On Second Thought: “Wolf Creek”

IMG_0332.JPGSome modern horror films stand out more than others. The things that scared you or unnerved you the first time around were so effective that you had to share with others.

The Dimension Films and Roadshow Entertainment film “Wolf Creek”, sadly does not appear to be one of those films that retains all that made it brilliant and effective the first time around.

This horror film stars John Jarratt (“Jack Irish: Dead Point”, “Wolf Creek 2”), Cassandra Magrath (“Utopia”, “Wentworth”), Kestie Morassi (“The Doctor Blake Mysteries”, “Offspring”), and Nathan Phillips (“The Bridge”, “These Final Hours”).

The film was written and directed by Greg Mclean (“Wolf Creek 2”, “Rogue”).

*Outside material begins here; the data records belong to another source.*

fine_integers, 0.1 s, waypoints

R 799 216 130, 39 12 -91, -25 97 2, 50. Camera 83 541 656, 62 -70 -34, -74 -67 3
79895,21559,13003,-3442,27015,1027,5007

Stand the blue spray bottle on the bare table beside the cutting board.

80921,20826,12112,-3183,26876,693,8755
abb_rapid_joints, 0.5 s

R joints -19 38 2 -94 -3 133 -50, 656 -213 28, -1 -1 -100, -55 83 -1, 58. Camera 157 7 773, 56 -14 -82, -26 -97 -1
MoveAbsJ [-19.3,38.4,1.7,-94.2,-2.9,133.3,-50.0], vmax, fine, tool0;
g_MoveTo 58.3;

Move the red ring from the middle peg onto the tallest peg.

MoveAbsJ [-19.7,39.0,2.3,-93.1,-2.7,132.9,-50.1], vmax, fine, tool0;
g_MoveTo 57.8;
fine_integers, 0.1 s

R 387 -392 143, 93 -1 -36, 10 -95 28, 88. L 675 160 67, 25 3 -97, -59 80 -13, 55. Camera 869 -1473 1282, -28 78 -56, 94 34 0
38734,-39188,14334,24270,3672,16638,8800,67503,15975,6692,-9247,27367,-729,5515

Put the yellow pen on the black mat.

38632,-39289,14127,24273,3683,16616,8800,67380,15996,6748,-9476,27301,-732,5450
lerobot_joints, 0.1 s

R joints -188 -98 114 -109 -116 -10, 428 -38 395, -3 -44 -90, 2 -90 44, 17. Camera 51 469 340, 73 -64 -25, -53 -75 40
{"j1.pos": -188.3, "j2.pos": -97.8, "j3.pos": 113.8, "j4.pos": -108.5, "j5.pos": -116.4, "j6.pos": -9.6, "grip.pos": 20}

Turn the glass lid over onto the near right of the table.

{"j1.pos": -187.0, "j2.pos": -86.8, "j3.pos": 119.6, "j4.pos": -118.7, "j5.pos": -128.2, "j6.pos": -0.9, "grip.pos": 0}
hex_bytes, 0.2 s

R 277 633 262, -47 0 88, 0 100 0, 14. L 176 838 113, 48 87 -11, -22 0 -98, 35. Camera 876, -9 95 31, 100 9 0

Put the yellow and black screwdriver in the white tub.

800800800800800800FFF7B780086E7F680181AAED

The Australian import debuted at the Sundance Film Festival in January of 2005, followed by a screening at the Cannes Film Festival on May 17, and finally opened in US theaters on Dec. 25.

So, while I liked this film the first time around, it seemed to lose the overall effectiveness that it had when I initially saw it. I remember being sucked in and actually scared by what happened. I didn’t find any of that this time. I liked the chemistry between the main characters as the film introduced them prior to the torture they’d endure, but that only carried me so far.

The cringeworthy scenes were still effective with that in mind, but on an overall successful film level, not so much. In a way I somehow managed to get the feeling that this film was a kind of precursor to the later titled “Torture Porn” films. One may still include this film in the list, but I feel it falls short of all the other types of films, that polluted theaters for years.

I could still like how creepy and disturbing Jarratt was, but there seemed to be something missing. He hit some good levels of being a deranged killer, but somehow fell short of reaching the ultimate prize. He should’ve been a lot more fun to watch, as he’s really the main draw, but only was for so long, until I seemed bored.

The main problem I have with this film, isn’t the graphic nature of the violence, but the screen time that the three other leads had was really off. I get the point was, and anyone would’ve, that people were going to die, but why did we spend so much time with just Magrath and Morassi? Magrath showed a lot of promise with her clever sneaking, but later ended up falling prey to some pretty ridiculous cliches. Apparently, as I learned, watching old camcorder footage is more important than escaping.

Then, after the well constructed beginning, and all the time with Magrath and Morassi, you realize there’s been no mention whatsoever of Phillips. For some reason, after the rest of the story has played out, he’s left alone, with enough time for escaping, and that’s it. He’s just a survivor somehow and then the film ends. I’m pretty sure he could’ve still come out okay, but not just randomly and at the end.

Some horror films of recent years, it appears can’t be all that fun when you watch them again. It’s sad, as with this case, the recollection of what made me like it can’t hold true any longer, and could possibly be the reason why. By remembering everything so well, I’ve kept myself in the know and nothing can surprise me then. Sadly, I’m now concerned about the state of my other favorite, “The Descent”. I hope it’s still gruesome and fun as I recall.